Finding your way back from something you never expected to happen in the first place is not only a challenge, but sort of beautiful.
I truly mean it when I say that I consider myself the luckiest girl in the world, and I say this often. The process of my divorce was ferocious and ugly, and getting to where we are now could easily be described as harrowing, even on our best days. But, being on this side of things, I try to frame the last year as another version growing pains. If nothing else, this has seemed to help me not to waste my time shaking an angry fist at the Universe, expecting some kind of pay off for all of the bullshit I have been through.

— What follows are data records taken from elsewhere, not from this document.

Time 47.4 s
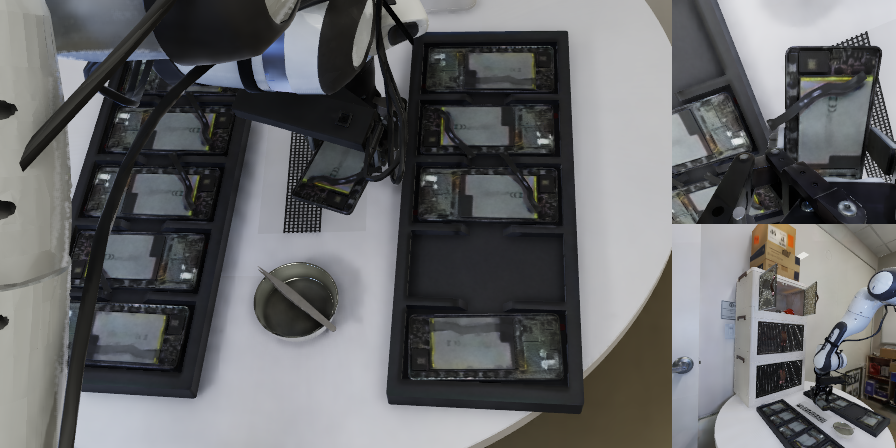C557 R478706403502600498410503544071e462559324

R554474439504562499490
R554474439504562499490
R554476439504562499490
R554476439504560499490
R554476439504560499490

I still have anger, don’t misunderstand. Insurmountable anger in certain moments, it seems. All of this growth does not come without a hefty price tag, and for me, the cost is my patience, reason, and sanity. That anger is then compounded by not being able to react to anything, because I am always thinking ahead, making sure I remain even-keeled, so the maniac I divorced can never produce anything in writing that shows me acting irrationally. This proves to be incredibly difficult, since he is the one human being on this planet that could provoke *anyone* into physical violence or, at the very least, a shitty email exchange. I still marvel at times that I feel this way toward the one person I truly thought I knew better than anyone, and who I thought I could trust with everything.
This brand new shiny blog has already started an alarming amount of refocusing in my mind. It symbolizes a clean slate, and I love that fresh feeling. This July, it will be 3 years since I found out what he was doing behind my back. Since I went into self-preservation mode, and tried faking how much I hated the mere sight of him after I learned his awful truth. I feel so much lighter now that I have shed the baggage of what it meant to be married to someone who was so selfish, and so childish. I have grown and changed exponentially since this roller coaster began, yet then I speak with him, or I hear things from my son about things he has been doing or saying, and he is still the exact same person. This is one of the many reasons I always say what a lucky girl I am. Growth is taking place in me, and I am a better version of myself now, because of it.
The definition of stress:
Stress is an intrusion on your peaceful existence.
I turned 40, and during the course of that year, I became quite intimate with stress as I experienced 4 out of the top 5 causes of stress that someone can experience during the course of their lifetime. I changed careers, went through a heinous divorce, had to sell my house and move, and to top it off, underwent major surgery. To say it was a challenging year would be the understatement of the century, and the fact that I am not clinically depressed or a raging alcoholic is honestly a miracle. But, how can I not count my blessings amidst the chaos? I have my son, I have my health, I have a job, great friends, phenomenal family, and I was fortunate enough to have an authentic, genuine, healthy friendship blossom into new love. Getting to this point in one piece, still sane, and actually thriving can only mean one thing: I am strong. You can also call me a resilient bad-ass. Whatevs.
I am looking forward to everything that comes along each day. New opportunities, new experiences, or even old experiences seen again through a new filter — a filter that drips with gratitude and peace. It gets me excited to think about what could happen next, and it also excites me to document my journey in this blog as the new and recycled experiences come flying my way. I hope everyone who stops by to read will be able to relate, or possibly be enlightened or inspired to see something in a way they’ve never noticed it before. It’s all about perspective, and mine is sharper and clearer than ever. Lucky, lucky me.